Relaunch of the Last Working Oyster Boat, the Edna Lockwood
On a cold, wet, and windy October 27, Edna Lockwood, the last working oyster boat of her kind, was relaunched into the Miles River at the Chesapeake Bay Maritime Museum (CBMM) in St. Michaels, MD.
When the oyster dredge was introduced to the Chesapeake in the early 1800s, the need for a new type of workboat soon became obvious. The dredge, a steel cage with teeth at its edge, was dragged along the bottom until it filled with oysters and was then hauled up to the surface. Chesapeake watermen had harvested oysters from small boats such as log canoes and skiffs, using hand tongs called nippers, since colonial times. Hand tongs were difficult to use in water more than about 25 feet deep. The oyster dredge, on the other hand, worked well in deep water. One pass with a dredge, called a lick, could produce a much larger harvest than tonging. The dredge was heavy and required a more powerful vessel to drag and raise it.

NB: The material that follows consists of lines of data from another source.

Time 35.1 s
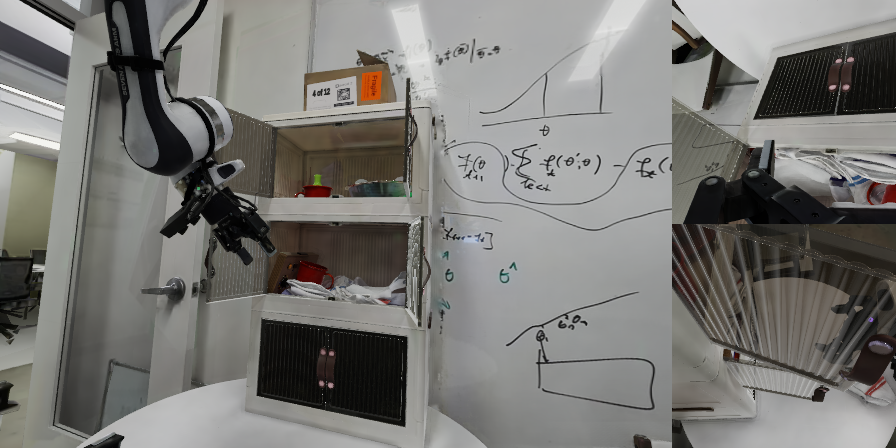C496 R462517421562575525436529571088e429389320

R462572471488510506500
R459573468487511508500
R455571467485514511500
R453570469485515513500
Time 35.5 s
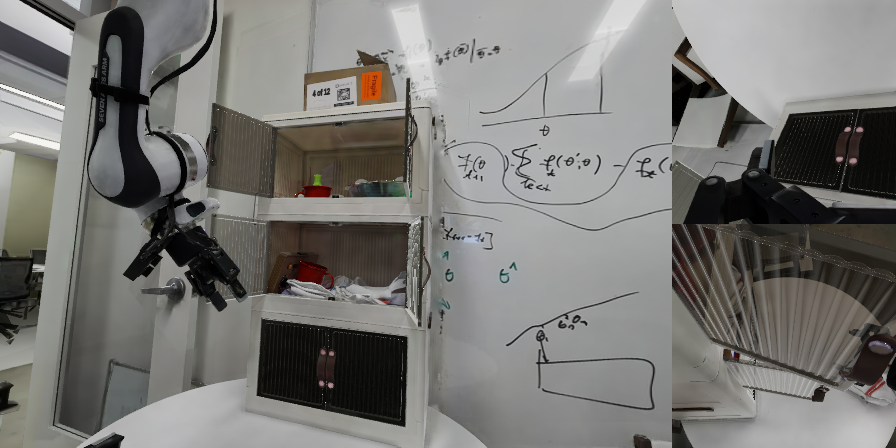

Chesapeake boat builders began experimenting and building larger vessels using the tried and true technique used to build log canoes. Most log canoes, the literal descendants of the dugouts used by native peoples, were small boats, their bottoms made of five or seven logs, fastened together and shaped by ‘chunking,’ a process involving chopping the logs away until the desired shape was obtained. Frames or ribs were then fastened to the logs and used to construct the sides of the hull.
A larger version of this construction technique produced a hull with a nine log bottom about twice the length of a log canoe. These larger relatives of the canoe were first called Three Sail Bateaus, but sometime in the 19th century the modern name Bugeye appeared. Bugeyes were built to harvest oysters. The hull was beamy to carry the large harvest and provide room to work the ‘winders’ that controlled the dredges. Low freeboard to make boarding the harvest easier, a centerboard, and two permanent masts each flying a powerful modified Leg O’ Mutton sail and the traditional Chesapeake ‘Long Head’ completed the boat.
Edna Lockwood was built on Tilghman Island in 1889, during the peak of the commercial oyster boom. She spent winters ‘drudging’ (dredging) oysters and summers hauling freight, mostly out of Cambridge, MD. Edna worked for more than a half dozen owners over nearly 70 years until she was retired in 1966, partially restored, and operated as a yacht. In 1973 owner John R. Kimberly donated her to CBMM. She was declared a National Historic Landmark in 1994.
At the ceremony celebrating Edna’s relaunching, museum president Kristen Greenaway welcomed the several hundred attendees. She also explained that the newly restored bugeye will go on a National Park Service funded heritage tour of the Bay during the summer of 2019.
CBMM chief curator Pete Lesher briefly outlined the boat’s history and pointed out that Edna was the last log-bottomed bugeye still sailing anywhere in the world. Shipyard manager Michael Gorman outlined the four-year process of research, relearning old techniques, and careful restoration required to bring the boat to her current pristine condition. Reverend Kevin Cross provided the traditional blessing of the boat and all who sail in her. Then, after the time-honored champagne christening, Edna Lockwood began the slow trip down the railway to the waters of the Miles River.
After all the speeches and the blessing, as Edna finally floated free from the railway cradle, her bow dipped and she seemed to nod her head. Perhaps the 130-year-old grand old lady was acknowledging the cheers of the crowd of well-wishers, the salutes of the St. Michaels fire boat, and the cannon on Navy Point.